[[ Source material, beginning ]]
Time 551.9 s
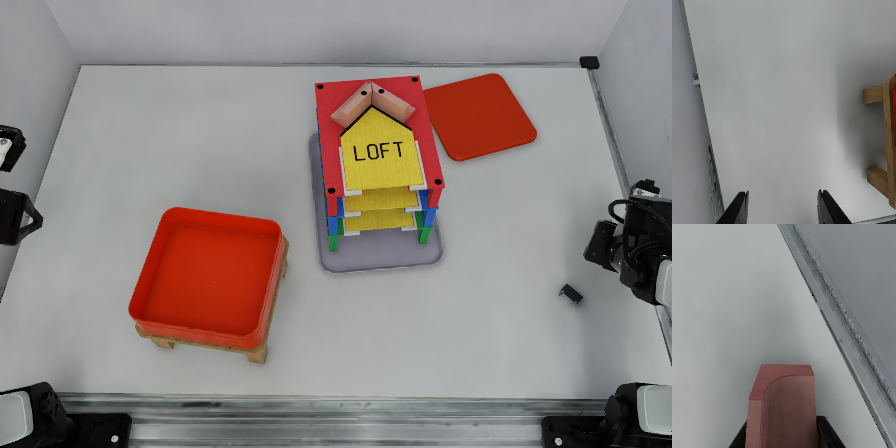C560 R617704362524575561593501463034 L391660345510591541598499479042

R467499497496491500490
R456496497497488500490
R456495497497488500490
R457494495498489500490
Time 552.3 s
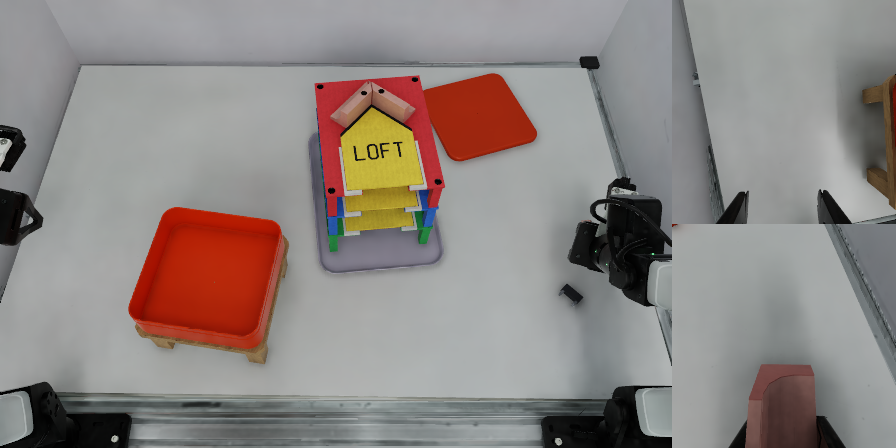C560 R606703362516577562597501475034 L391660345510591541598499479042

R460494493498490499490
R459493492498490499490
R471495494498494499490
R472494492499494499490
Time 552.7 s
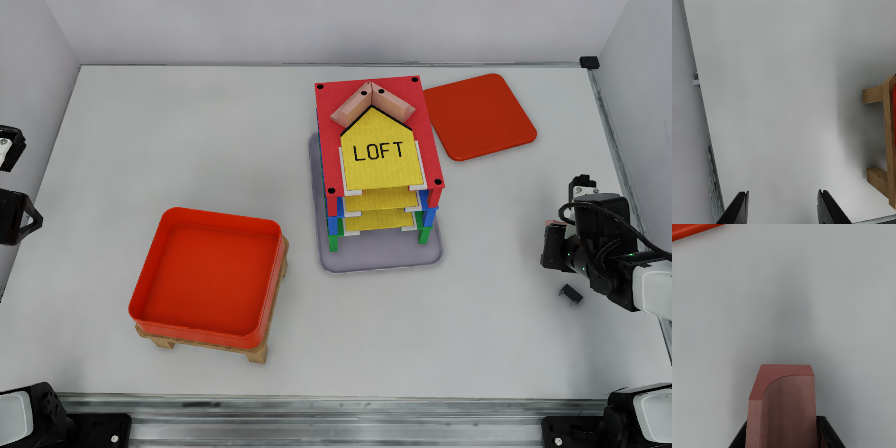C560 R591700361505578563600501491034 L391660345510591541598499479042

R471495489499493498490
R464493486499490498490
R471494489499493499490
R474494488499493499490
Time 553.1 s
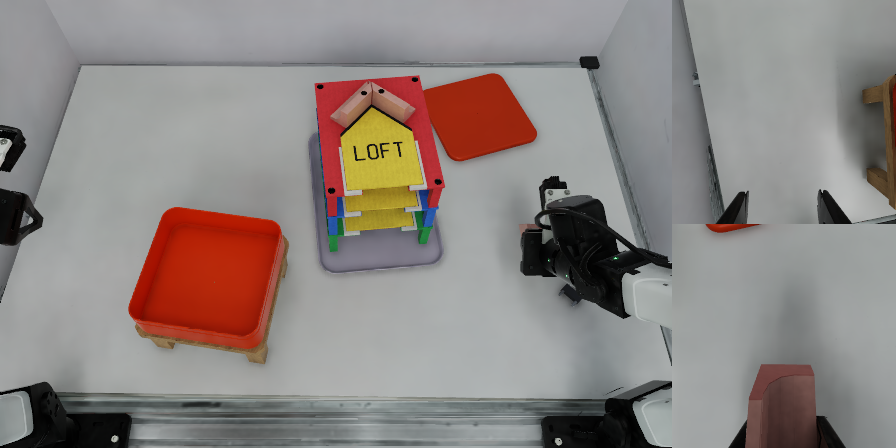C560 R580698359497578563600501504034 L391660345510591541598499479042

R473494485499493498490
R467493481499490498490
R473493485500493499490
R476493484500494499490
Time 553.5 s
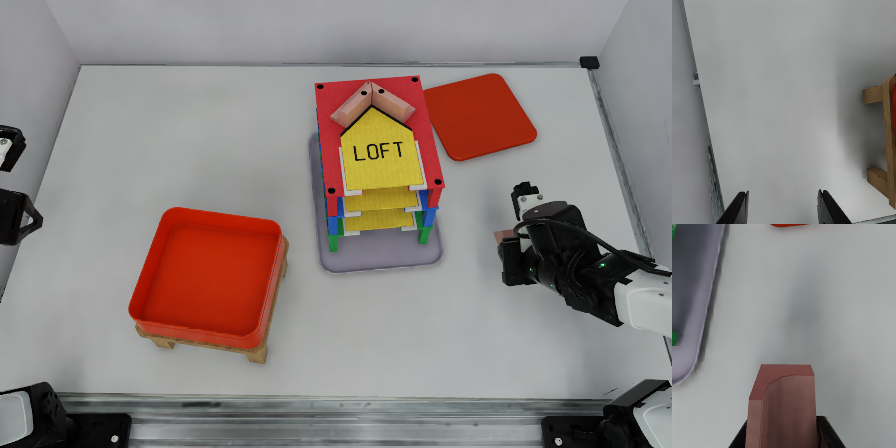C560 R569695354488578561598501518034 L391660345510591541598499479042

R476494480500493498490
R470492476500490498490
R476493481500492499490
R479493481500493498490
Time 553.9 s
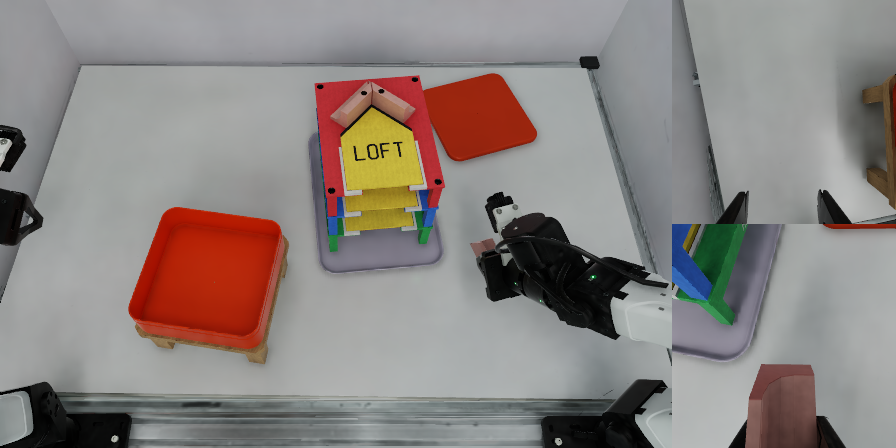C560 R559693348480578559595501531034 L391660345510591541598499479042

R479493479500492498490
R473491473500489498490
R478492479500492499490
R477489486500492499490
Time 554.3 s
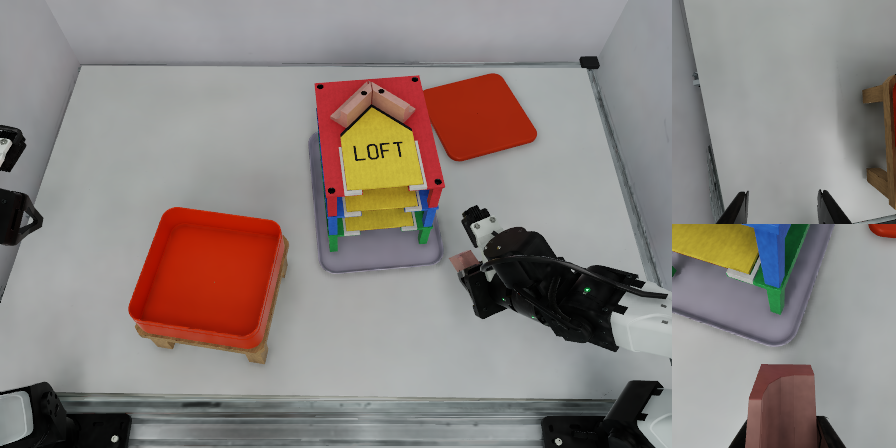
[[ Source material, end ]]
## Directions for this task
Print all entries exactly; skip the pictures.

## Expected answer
Time 551.9 s
C560 R617704362524575561593501463034 L391660345510591541598499479042

R467499497496491500490
R456496497497488500490
R456495497497488500490
R457494495498489500490
Time 552.3 s
C560 R606703362516577562597501475034 L391660345510591541598499479042

R460494493498490499490
R459493492498490499490
R471495494498494499490
R472494492499494499490
Time 552.7 s
C560 R591700361505578563600501491034 L391660345510591541598499479042

R471495489499493498490
R464493486499490498490
R471494489499493499490
R474494488499493499490
Time 553.1 s
C560 R580698359497578563600501504034 L391660345510591541598499479042

R473494485499493498490
R467493481499490498490
R473493485500493499490
R476493484500494499490
Time 553.5 s
C560 R569695354488578561598501518034 L391660345510591541598499479042

R476494480500493498490
R470492476500490498490
R476493481500492499490
R479493481500493498490
Time 553.9 s
C560 R559693348480578559595501531034 L391660345510591541598499479042

R479493479500492498490
R473491473500489498490
R478492479500492499490
R477489486500492499490
Time 554.3 s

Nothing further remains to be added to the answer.